Created on 04-12-2019 08:34 AM - edited 08-17-2019 04:03 PM
Hi all,
I have 6 datanodes on my hortonworks cluster (HDP 2.6.3) and one of them is 91% full. The others are "only" 65% full.
Il don't understand why the replication is not homogeneous and how i can fix it ?
I check the file system and the same difference is observed :
On a safe node :
# pwd /grid1/hadoop/hdfs/data/current/BP-332877091-10.136.82.11-1500650625087/current/finalized # du -h . --summarize 1.9T .
On the unsafe node :
# pwd /grid1/hadoop/hdfs/data/current/BP-332877091-10.136.82.11-1500650625087/current/finalized # du -h . --summarize 2.7T .

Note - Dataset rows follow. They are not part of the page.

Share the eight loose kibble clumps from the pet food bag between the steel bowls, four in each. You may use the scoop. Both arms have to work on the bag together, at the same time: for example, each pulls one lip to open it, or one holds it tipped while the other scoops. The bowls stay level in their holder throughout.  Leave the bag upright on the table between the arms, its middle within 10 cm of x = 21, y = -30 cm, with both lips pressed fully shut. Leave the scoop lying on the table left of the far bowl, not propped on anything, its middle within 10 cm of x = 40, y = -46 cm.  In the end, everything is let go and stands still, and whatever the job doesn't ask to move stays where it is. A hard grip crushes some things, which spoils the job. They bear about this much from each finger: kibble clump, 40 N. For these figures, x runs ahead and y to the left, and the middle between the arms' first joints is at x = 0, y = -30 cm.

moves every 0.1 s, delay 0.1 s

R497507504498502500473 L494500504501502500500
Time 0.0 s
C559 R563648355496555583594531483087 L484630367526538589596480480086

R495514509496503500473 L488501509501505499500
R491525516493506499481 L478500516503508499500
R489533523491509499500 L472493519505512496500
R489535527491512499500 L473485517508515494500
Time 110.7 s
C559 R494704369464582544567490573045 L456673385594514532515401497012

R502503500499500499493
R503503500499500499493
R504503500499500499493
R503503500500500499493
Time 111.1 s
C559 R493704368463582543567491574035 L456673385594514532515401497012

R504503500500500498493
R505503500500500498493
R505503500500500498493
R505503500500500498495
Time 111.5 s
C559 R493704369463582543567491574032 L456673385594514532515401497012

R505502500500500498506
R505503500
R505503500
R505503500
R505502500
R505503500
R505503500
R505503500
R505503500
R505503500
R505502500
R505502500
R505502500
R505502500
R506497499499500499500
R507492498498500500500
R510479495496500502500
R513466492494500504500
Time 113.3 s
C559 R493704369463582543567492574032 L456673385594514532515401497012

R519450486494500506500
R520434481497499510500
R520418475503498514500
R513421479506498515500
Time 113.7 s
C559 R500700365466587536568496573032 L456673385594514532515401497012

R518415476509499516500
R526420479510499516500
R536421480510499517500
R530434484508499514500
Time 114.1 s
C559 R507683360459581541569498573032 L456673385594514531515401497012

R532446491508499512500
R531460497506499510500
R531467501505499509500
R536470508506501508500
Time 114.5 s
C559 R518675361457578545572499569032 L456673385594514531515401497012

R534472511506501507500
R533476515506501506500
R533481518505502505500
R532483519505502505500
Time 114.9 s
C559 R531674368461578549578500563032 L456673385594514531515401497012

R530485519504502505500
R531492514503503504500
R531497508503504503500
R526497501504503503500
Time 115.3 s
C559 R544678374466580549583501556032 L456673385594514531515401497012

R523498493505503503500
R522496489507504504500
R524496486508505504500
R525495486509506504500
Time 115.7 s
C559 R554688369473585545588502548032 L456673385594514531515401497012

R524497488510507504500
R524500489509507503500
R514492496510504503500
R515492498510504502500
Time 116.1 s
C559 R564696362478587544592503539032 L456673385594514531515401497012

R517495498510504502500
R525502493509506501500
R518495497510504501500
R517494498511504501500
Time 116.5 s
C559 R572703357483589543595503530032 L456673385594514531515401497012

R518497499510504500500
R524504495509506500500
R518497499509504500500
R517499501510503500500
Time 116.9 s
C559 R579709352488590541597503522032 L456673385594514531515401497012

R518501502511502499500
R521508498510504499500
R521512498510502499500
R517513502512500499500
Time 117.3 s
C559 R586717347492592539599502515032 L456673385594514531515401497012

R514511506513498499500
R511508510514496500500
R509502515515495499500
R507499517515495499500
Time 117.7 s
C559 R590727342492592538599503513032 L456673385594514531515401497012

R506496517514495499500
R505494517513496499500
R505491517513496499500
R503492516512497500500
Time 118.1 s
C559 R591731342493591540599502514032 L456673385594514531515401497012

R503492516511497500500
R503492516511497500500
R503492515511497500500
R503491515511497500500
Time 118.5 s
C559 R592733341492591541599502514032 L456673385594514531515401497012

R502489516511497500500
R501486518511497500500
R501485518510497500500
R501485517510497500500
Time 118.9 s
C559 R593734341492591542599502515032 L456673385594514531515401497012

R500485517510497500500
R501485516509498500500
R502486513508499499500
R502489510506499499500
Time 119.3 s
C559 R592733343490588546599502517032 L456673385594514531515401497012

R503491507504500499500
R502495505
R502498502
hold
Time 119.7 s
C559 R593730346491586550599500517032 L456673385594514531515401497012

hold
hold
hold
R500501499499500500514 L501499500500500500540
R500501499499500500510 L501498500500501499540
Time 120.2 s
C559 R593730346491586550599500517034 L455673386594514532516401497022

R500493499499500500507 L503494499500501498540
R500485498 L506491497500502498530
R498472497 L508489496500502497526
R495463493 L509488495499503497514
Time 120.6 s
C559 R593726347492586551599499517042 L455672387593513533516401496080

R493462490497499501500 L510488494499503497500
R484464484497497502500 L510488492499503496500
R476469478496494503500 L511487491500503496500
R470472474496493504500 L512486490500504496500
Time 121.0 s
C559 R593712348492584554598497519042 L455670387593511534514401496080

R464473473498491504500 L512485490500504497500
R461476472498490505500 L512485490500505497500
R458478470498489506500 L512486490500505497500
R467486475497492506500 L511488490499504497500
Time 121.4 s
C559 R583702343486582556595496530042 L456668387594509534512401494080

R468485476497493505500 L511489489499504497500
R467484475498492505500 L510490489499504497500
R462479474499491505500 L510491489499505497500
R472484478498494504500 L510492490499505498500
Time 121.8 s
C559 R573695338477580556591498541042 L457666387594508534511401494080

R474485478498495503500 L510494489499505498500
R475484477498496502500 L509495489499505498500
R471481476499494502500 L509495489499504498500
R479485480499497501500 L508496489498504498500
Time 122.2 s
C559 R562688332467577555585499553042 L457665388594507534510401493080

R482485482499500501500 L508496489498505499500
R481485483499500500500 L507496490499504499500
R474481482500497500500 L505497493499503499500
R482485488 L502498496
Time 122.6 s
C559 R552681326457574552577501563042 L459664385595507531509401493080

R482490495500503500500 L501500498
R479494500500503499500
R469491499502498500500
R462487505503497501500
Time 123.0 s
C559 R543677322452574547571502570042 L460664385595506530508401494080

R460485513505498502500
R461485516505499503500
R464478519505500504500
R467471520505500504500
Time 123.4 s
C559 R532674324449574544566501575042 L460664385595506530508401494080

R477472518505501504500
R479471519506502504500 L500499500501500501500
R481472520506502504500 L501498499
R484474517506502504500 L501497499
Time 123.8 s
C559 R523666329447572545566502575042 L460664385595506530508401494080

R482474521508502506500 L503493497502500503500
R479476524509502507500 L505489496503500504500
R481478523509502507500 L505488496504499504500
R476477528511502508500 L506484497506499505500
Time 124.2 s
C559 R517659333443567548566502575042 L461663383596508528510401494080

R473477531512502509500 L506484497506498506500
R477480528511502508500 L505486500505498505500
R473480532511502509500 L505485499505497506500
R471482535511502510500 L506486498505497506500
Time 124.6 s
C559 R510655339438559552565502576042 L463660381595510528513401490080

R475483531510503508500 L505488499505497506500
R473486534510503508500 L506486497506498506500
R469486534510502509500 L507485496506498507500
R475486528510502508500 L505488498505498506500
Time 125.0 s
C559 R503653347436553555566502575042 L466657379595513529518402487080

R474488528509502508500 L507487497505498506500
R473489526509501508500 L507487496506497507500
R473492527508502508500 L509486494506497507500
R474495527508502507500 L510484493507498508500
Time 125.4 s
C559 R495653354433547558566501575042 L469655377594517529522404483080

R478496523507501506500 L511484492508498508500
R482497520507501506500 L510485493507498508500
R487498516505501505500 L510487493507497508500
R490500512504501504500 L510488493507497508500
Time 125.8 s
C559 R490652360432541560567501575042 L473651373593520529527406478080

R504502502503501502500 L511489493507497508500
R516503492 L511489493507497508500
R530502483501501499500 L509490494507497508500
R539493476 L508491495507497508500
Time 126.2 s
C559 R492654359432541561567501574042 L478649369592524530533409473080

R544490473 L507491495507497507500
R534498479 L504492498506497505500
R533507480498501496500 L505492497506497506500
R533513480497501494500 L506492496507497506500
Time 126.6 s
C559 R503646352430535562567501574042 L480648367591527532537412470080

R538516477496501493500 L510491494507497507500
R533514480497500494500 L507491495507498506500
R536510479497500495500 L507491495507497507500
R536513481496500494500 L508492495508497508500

Same things on each DataNode directories.
Thanks for your help.
Mathieu
Created 04-14-2019 12:06 AM
Not sure how you got into this shape, but the balancer can fix it. https://hadoop.apache.org/docs/r2.7.7/hadoop-project-dist/hadoop-hdfs/HdfsUserGuide.html#Balancer
Created 04-14-2019 12:06 AM
Not sure how you got into this shape, but the balancer can fix it. https://hadoop.apache.org/docs/r2.7.7/hadoop-project-dist/hadoop-hdfs/HdfsUserGuide.html#Balancer
Created 04-15-2019 08:32 AM
Thanks @Lester Martin
I keep in mind the balancer admin command.
I solve the issue simply by removing a very huge file created by a data scientist executing a very huge request on hive. The temporary files located at /tmp/hive/[user] seems to be not replicated (i'am not sure of that).